Nutritional anaemias Flashcards
Define anaemia
A condition in which the number of RBCs (and consequently their oxygen-carrying capacity) is insufficient to meet the body’s physiological needs
Why does the concentration of Hb required to diagnose anaemia change?
- Depends how old you are
- At birth you have an increased number of RBCs
- Then have a slightly lower Hb in first five years
- By about 12, you reach adult levels
- Degree of anaemia depends on Hb levels
- Women are more likely - due to MC and pregnancy etc
What does normal erythropoeisis require?
- maturation of RBCs requires:
- Vit B12 and folic acid for DNA synthesis
- Iron for Hb synthesis
- Vitamins
- Cytokines (erythropoeitin)
- Healthy bone marrow environment
- Need the right environment and building blocks
What can cause anaemia?
- Failure of production - hypoproliferation, reticulocytopaenic - cannot make RBCs because they don’t have the right supplies
- Ineffective erythropoiesis - have got all the right things (iron, B12, folate etc), but because they are ill,
they cannot make it in the right way - Decreased survival - blood loss, haemolysis, reticulocytosis (make enough RBCs, but cannot keep hold of them)
What are the three different types of anaemia (in reference to MCV)?
- Microcytic
- Normocytic
- Macrocytic
What are the 3 deficiencies of essential ingredients that will cause nutritional anaemias?
- iron deficiency
- Vitamin B12 deficiency
- Folate deficiency
Why do we need iron?
- Essential for O2 transport
- Most abundant trace element in body
- Daily requirement of iron for erythropoeisis varies depending on gender an physiological needs
- requirements differ at various stages of development, between men and women and between pregnant and non-pregnant women
- Most iron will come from haem sources from things like meats and seafood
- Non-haem absorption is lower for those consuming vegetarian diets
How is iron distributed in adults?
- We eat it
- most iron in the blood as Hb
- Quite a lot in liver and a bit in muscle
- We have iron in the blood bound to transferrin
- We have some stored in the bone marrow
- The body doesnt excrete iron in a controlled way, we lose it through menstruation or sloughing of the gut wall
How is the iron absorbed?
- Absorbed from duodenum via enterocytes into plasma and binds to transferrin, then transported to bone marrow to make RBCs
- Excess absorption of iron is stored as ferritin
- The amount absorbed is dependent on type ingested haem and ferric forms
- Other foods, GI acidity, state of iron storage levels and bone marrow activity affect absorption
How does hepcidin regulate iron?
- Causes ferroportin internalisation and degradation, thereby decreasing iron transfer into the blood plasma from the duodenum, from macrophages and from iron-storing hepatocytes
- Feedback regulated by iron concentration in plasma and the liver and by erythropoeitic demand for iron
What iron studies lab tests are there?
- Serum Fe (hugely variable)
- Ferritin (primary storage protein and providing reserve)
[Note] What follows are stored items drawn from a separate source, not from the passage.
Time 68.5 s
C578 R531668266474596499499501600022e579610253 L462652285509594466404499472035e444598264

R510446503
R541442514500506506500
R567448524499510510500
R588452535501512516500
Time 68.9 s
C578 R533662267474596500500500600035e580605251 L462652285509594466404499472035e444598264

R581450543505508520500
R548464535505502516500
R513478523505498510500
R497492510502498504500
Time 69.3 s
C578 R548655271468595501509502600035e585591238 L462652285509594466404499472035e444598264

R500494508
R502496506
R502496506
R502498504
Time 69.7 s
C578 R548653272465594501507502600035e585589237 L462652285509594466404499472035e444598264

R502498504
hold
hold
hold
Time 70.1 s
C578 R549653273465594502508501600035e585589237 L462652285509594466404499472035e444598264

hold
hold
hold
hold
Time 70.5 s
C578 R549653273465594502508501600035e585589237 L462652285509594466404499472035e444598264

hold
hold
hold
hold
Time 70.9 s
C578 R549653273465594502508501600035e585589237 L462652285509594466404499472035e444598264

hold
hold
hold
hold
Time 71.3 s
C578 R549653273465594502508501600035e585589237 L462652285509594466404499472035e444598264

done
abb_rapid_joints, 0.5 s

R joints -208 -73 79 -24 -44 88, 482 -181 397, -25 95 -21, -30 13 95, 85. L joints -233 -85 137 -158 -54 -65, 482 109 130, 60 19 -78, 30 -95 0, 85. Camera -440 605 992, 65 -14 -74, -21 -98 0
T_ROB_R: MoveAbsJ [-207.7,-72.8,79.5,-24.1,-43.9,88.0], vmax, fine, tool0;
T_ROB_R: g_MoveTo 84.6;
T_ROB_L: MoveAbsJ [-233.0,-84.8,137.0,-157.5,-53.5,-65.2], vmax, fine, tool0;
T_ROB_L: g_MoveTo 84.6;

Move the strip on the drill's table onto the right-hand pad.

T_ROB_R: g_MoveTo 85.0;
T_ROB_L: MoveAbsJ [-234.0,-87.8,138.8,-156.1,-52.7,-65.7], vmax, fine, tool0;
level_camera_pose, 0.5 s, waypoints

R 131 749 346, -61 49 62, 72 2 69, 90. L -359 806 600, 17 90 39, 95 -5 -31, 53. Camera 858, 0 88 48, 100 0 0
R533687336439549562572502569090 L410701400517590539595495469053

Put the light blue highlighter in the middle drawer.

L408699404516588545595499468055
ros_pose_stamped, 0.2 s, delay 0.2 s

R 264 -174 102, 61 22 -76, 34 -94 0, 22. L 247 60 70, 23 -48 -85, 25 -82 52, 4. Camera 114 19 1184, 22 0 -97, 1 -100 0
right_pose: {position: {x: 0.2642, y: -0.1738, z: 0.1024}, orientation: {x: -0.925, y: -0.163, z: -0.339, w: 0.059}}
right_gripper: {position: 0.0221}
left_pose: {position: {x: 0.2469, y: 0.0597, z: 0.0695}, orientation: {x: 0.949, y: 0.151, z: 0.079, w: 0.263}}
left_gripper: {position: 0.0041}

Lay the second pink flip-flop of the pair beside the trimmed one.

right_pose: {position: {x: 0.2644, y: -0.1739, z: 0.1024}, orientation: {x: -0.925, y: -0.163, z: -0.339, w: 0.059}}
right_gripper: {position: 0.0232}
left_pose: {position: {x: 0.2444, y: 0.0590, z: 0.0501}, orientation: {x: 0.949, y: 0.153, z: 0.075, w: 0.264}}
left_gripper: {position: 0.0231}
- Transferrin saturation (ratio of serum iron and total binding capacity - gives % of transferrin binding sites that have been occupied by iron)
- Transferrin/ transferrin receptors - made by liver, production is inversely proportional to Fe stores - when we need more iron, we produce more transferrin to get iron to the places that need it
What is total iron binding capacity?
- measurement of the capacity of transferrin to bind iron
- It is an indirect measurement of transferrin
- TIBC is technically easier to measure in the lab than transferrin levels directly
- In iron-deficiency anaemia, TIBC is high
- More transferrin produced aiming to transport more iron to tissues in nedd
What are the causes of iron deficiency?
- Not enough in - poor diet, malabsorption increased physiological needs (pregnancy)
- Losing too much - blood loss, menstruation GIT loss parasites
What blood tests would we do for iron deficiency?
- FBC - Hb, MCV, MCH, reticulocyte count
- Iron studies - ferritin, transferrin saturation
- Blood film
What are stages in development of IDA?
- Before anaemia develops, iron deficiency occurs in several stages.
- Serum ferritin is the most sensitive laboratory indicators of mild iron deficiency. Stainable iron in tissue stores is equally sensitive, but is not performed in clinical practice.
- The percentage saturation of transferrin with iron and free erythrocyte protoporphyrin values do not become abnormal until tissue stores are depleted of iron.
- A decrease in the haemoglobin concentration occurs when iron is unavailable for haem synthesis.
- MCV and MCH do not become abnormal for several months after tissue stores are depleted of iron.